The Educational Attainment Of Girls And Boys: Two Sides of the Same Coin
Last month, Malala Yousafzai, a 14-year-old Pakistani girl, was shot in the head, in an attempted assassination by Taliban militants. Her “crime” was daring to advocate for girls’ education. In a New York Times column, Nicholas Kristof observes that we in the West find it “easy to dismiss such incidents as distant barbarities," and uses the example of sex trafficking to illustrate that we “have a blind spot for our own injustices." I agree. However, I am not sure we need to go so far to find domestic injustices.
How about a close look within this very area: The education of girls (and boys) in the U.S.? Stories about how girls have surpassed boys in educational attainment have become common, and are often linked to statements about how boys are forgotten and/or lost. This rhetoric is troubling for several reasons. First, it can be read to imply a zero-sum equation; that is, that the educational advancement of girls is the cause of boys’ educational neglect. Second, stories about girls’ “successes” and boys’ “failures” may obscure more than they reveal.

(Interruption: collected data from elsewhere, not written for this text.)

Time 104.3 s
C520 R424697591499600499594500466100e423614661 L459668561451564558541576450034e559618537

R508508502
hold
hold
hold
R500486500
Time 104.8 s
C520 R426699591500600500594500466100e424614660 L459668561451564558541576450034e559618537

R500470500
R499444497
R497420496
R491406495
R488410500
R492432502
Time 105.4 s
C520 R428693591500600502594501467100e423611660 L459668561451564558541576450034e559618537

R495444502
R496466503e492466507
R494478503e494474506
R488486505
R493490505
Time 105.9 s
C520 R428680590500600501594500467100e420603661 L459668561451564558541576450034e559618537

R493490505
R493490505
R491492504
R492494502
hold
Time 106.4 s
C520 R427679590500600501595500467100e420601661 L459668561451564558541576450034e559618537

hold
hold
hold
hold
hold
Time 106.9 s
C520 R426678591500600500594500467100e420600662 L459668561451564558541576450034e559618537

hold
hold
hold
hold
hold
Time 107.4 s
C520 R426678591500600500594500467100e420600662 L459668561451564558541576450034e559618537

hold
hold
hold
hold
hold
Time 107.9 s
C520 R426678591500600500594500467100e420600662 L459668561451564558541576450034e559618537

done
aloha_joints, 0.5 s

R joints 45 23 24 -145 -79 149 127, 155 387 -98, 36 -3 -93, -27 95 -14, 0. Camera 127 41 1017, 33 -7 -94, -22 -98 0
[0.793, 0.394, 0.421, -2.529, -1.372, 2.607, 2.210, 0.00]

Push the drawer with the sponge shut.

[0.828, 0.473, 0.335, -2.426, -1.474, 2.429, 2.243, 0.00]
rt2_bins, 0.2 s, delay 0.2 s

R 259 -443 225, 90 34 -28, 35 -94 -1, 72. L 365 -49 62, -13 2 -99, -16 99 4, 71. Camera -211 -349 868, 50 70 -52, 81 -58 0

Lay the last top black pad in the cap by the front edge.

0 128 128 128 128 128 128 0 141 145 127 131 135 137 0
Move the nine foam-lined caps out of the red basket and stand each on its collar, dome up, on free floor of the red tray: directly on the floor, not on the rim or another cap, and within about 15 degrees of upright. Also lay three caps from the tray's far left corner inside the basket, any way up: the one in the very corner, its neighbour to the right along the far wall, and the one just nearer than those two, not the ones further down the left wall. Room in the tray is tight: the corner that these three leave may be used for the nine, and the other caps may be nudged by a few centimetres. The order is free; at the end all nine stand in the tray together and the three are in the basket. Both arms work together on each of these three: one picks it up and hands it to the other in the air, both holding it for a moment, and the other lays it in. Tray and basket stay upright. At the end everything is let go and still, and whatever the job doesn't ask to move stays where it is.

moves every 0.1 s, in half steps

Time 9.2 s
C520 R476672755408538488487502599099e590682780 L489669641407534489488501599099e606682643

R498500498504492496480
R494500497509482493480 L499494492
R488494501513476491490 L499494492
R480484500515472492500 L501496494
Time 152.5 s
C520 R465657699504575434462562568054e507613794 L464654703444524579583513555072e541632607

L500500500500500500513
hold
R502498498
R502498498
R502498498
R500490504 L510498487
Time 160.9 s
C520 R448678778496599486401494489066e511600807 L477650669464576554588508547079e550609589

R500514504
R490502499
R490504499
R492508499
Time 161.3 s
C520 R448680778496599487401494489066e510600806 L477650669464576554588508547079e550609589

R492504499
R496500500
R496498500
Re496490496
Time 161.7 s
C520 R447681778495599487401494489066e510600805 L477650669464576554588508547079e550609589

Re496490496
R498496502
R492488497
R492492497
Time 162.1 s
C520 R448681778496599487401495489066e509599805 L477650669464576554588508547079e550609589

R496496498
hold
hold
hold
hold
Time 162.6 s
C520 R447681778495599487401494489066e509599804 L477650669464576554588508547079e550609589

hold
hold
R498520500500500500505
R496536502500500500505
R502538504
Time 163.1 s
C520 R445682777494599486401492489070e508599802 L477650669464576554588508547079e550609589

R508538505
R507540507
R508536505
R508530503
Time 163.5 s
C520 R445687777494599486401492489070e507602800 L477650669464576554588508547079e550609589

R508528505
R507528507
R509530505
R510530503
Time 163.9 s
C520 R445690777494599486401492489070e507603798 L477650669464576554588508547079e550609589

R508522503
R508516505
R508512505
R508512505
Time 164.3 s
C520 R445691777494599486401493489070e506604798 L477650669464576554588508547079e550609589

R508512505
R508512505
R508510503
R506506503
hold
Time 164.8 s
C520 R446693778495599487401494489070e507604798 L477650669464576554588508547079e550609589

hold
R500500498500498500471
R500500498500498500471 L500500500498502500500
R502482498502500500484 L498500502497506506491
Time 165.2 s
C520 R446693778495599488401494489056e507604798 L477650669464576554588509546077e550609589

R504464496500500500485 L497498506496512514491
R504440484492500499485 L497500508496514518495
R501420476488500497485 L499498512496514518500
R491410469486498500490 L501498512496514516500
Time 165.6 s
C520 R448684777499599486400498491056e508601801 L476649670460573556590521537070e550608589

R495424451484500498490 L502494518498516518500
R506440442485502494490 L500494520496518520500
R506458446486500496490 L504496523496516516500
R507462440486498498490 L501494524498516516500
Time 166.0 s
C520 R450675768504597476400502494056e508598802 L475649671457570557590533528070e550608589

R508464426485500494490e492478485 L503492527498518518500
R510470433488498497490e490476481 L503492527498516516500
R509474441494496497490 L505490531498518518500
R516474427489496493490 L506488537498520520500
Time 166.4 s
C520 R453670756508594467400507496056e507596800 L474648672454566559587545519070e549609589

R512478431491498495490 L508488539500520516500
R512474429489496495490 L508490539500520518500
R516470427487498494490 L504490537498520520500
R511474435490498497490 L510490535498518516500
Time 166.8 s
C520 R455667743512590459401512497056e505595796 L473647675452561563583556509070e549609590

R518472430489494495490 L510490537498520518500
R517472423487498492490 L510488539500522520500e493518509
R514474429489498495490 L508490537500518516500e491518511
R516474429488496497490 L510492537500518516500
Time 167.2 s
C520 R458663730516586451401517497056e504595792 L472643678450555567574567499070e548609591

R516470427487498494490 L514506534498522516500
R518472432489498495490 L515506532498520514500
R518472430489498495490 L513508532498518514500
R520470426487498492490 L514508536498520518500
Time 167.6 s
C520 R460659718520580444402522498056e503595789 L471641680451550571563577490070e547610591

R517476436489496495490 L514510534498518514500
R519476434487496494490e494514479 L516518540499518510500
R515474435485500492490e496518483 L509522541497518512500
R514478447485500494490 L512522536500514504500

There are the "lost boys" of higher education and the "missing girls" of STEM. We worry about boys and reading and girls and math. Recurring questions include where are the women in technology? Or, are there enough novels that cater to boys? Women have sailed past men in obtaining college degrees but, importantly, continue to concentrate in different fields and need Ph.D.s to match men with bachelor’s in the workplace.
When issues are addressed in this fragmented manner, it’s hard to tell if it’s girls or boys that we should be worrying about. Well, both and neither. What all these pieces of the puzzle really say is that – at least in this day, age, and nation – gender still matters.